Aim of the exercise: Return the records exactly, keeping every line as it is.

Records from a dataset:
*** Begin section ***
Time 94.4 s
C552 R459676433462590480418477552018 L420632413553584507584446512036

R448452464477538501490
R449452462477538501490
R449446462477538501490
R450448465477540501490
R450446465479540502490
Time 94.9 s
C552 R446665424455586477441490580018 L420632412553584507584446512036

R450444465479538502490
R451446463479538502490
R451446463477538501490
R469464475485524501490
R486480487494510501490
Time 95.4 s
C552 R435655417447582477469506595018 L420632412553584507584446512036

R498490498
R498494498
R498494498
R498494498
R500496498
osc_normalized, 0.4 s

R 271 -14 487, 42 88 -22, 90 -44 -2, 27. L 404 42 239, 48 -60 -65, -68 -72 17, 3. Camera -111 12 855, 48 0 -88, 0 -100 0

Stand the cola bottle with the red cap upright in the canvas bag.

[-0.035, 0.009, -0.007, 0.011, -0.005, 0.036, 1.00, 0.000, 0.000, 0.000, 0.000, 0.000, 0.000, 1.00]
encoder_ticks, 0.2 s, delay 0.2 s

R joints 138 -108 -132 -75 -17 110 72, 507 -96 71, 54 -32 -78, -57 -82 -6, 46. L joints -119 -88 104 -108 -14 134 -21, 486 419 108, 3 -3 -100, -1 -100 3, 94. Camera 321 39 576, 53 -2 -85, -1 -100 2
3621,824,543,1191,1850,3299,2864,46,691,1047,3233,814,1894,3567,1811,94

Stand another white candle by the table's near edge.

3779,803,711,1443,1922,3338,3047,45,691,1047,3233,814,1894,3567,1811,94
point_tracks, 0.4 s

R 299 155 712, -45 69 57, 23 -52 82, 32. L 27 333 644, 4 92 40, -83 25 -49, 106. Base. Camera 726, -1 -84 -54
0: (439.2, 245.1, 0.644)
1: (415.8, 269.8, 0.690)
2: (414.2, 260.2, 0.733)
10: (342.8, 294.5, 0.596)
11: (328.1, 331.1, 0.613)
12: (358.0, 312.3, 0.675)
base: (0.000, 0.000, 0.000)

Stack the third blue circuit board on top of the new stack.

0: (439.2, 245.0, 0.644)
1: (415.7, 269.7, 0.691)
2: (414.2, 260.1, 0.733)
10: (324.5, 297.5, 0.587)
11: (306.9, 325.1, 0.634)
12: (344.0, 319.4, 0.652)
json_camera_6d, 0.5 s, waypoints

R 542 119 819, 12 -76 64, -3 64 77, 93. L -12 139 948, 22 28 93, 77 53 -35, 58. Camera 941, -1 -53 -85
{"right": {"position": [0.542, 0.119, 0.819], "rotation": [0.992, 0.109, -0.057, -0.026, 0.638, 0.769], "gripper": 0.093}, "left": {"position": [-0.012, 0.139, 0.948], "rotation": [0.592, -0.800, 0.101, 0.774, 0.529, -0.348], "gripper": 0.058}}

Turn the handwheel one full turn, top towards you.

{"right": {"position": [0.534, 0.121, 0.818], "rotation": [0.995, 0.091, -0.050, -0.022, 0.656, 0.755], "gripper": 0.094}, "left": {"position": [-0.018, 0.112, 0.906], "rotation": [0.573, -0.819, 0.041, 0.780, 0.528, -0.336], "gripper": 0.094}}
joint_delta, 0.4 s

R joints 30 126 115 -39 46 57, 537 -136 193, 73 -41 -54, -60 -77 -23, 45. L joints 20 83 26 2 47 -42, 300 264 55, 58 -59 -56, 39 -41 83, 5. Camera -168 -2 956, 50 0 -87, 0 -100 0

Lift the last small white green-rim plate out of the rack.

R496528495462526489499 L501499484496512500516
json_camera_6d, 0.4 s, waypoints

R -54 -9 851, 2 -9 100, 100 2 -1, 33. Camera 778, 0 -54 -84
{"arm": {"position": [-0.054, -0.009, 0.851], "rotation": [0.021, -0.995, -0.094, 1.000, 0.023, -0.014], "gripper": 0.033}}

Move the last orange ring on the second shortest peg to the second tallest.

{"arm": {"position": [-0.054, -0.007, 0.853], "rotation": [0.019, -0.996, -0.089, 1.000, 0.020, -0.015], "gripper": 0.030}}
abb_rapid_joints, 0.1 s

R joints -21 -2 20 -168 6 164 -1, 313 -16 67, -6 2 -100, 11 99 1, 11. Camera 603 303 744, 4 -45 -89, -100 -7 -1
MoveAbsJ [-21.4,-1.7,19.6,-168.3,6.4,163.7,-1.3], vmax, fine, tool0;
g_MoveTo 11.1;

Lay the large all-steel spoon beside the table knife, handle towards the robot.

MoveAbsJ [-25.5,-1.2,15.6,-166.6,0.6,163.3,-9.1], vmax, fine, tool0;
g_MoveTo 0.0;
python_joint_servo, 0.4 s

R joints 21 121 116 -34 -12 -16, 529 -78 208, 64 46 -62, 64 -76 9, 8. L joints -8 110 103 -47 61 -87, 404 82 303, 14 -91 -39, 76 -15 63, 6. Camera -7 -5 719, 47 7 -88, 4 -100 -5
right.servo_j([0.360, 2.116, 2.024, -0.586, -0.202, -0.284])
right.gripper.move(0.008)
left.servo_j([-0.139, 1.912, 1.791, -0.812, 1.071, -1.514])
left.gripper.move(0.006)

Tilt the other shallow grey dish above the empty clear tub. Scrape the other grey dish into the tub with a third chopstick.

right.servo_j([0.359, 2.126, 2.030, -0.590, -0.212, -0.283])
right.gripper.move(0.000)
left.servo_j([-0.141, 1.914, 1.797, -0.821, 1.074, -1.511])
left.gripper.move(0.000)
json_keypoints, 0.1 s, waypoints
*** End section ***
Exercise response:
Time 94.4 s
C552 R459676433462590480418477552018 L420632413553584507584446512036

R448452464477538501490
R449452462477538501490
R449446462477538501490
R450448465477540501490
R450446465479540502490
Time 94.9 s
C552 R446665424455586477441490580018 L420632412553584507584446512036

R450444465479538502490
R451446463479538502490
R451446463477538501490
R469464475485524501490
R486480487494510501490
Time 95.4 s
C552 R435655417447582477469506595018 L420632412553584507584446512036

R498490498
R498494498
R498494498
R498494498
R500496498
osc_normalized, 0.4 s

R 271 -14 487, 42 88 -22, 90 -44 -2, 27. L 404 42 239, 48 -60 -65, -68 -72 17, 3. Camera -111 12 855, 48 0 -88, 0 -100 0

Stand the cola bottle with the red cap upright in the canvas bag.

[-0.035, 0.009, -0.007, 0.011, -0.005, 0.036, 1.00, 0.000, 0.000, 0.000, 0.000, 0.000, 0.000, 1.00]
encoder_ticks, 0.2 s, delay 0.2 s

R joints 138 -108 -132 -75 -17 110 72, 507 -96 71, 54 -32 -78, -57 -82 -6, 46. L joints -119 -88 104 -108 -14 134 -21, 486 419 108, 3 -3 -100, -1 -100 3, 94. Camera 321 39 576, 53 -2 -85, -1 -100 2
3621,824,543,1191,1850,3299,2864,46,691,1047,3233,814,1894,3567,1811,94

Stand another white candle by the table's near edge.

3779,803,711,1443,1922,3338,3047,45,691,1047,3233,814,1894,3567,1811,94
point_tracks, 0.4 s

R 299 155 712, -45 69 57, 23 -52 82, 32. L 27 333 644, 4 92 40, -83 25 -49, 106. Base. Camera 726, -1 -84 -54
0: (439.2, 245.1, 0.644)
1: (415.8, 269.8, 0.690)
2: (414.2, 260.2, 0.733)
10: (342.8, 294.5, 0.596)
11: (328.1, 331.1, 0.613)
12: (358.0, 312.3, 0.675)
base: (0.000, 0.000, 0.000)

Stack the third blue circuit board on top of the new stack.

0: (439.2, 245.0, 0.644)
1: (415.7, 269.7, 0.691)
2: (414.2, 260.1, 0.733)
10: (324.5, 297.5, 0.587)
11: (306.9, 325.1, 0.634)
12: (344.0, 319.4, 0.652)
json_camera_6d, 0.5 s, waypoints

R 542 119 819, 12 -76 64, -3 64 77, 93. L -12 139 948, 22 28 93, 77 53 -35, 58. Camera 941, -1 -53 -85
{"right": {"position": [0.542, 0.119, 0.819], "rotation": [0.992, 0.109, -0.057, -0.026, 0.638, 0.769], "gripper": 0.093}, "left": {"position": [-0.012, 0.139, 0.948], "rotation": [0.592, -0.800, 0.101, 0.774, 0.529, -0.348], "gripper": 0.058}}

Turn the handwheel one full turn, top towards you.

{"right": {"position": [0.534, 0.121, 0.818], "rotation": [0.995, 0.091, -0.050, -0.022, 0.656, 0.755], "gripper": 0.094}, "left": {"position": [-0.018, 0.112, 0.906], "rotation": [0.573, -0.819, 0.041, 0.780, 0.528, -0.336], "gripper": 0.094}}
joint_delta, 0.4 s

R joints 30 126 115 -39 46 57, 537 -136 193, 73 -41 -54, -60 -77 -23, 45. L joints 20 83 26 2 47 -42, 300 264 55, 58 -59 -56, 39 -41 83, 5. Camera -168 -2 956, 50 0 -87, 0 -100 0

Lift the last small white green-rim plate out of the rack.

R496528495462526489499 L501499484496512500516
json_camera_6d, 0.4 s, waypoints

R -54 -9 851, 2 -9 100, 100 2 -1, 33. Camera 778, 0 -54 -84
{"arm": {"position": [-0.054, -0.009, 0.851], "rotation": [0.021, -0.995, -0.094, 1.000, 0.023, -0.014], "gripper": 0.033}}

Move the last orange ring on the second shortest peg to the second tallest.

{"arm": {"position": [-0.054, -0.007, 0.853], "rotation": [0.019, -0.996, -0.089, 1.000, 0.020, -0.015], "gripper": 0.030}}
abb_rapid_joints, 0.1 s

R joints -21 -2 20 -168 6 164 -1, 313 -16 67, -6 2 -100, 11 99 1, 11. Camera 603 303 744, 4 -45 -89, -100 -7 -1
MoveAbsJ [-21.4,-1.7,19.6,-168.3,6.4,163.7,-1.3], vmax, fine, tool0;
g_MoveTo 11.1;

Lay the large all-steel spoon beside the table knife, handle towards the robot.

MoveAbsJ [-25.5,-1.2,15.6,-166.6,0.6,163.3,-9.1], vmax, fine, tool0;
g_MoveTo 0.0;
python_joint_servo, 0.4 s

R joints 21 121 116 -34 -12 -16, 529 -78 208, 64 46 -62, 64 -76 9, 8. L joints -8 110 103 -47 61 -87, 404 82 303, 14 -91 -39, 76 -15 63, 6. Camera -7 -5 719, 47 7 -88, 4 -100 -5
right.servo_j([0.360, 2.116, 2.024, -0.586, -0.202, -0.284])
right.gripper.move(0.008)
left.servo_j([-0.139, 1.912, 1.791, -0.812, 1.071, -1.514])
left.gripper.move(0.006)

Tilt the other shallow grey dish above the empty clear tub. Scrape the other grey dish into the tub with a third chopstick.

right.servo_j([0.359, 2.126, 2.030, -0.590, -0.212, -0.283])
right.gripper.move(0.000)
left.servo_j([-0.141, 1.914, 1.797, -0.821, 1.074, -1.511])
left.gripper.move(0.000)
json_keypoints, 0.1 s, waypoints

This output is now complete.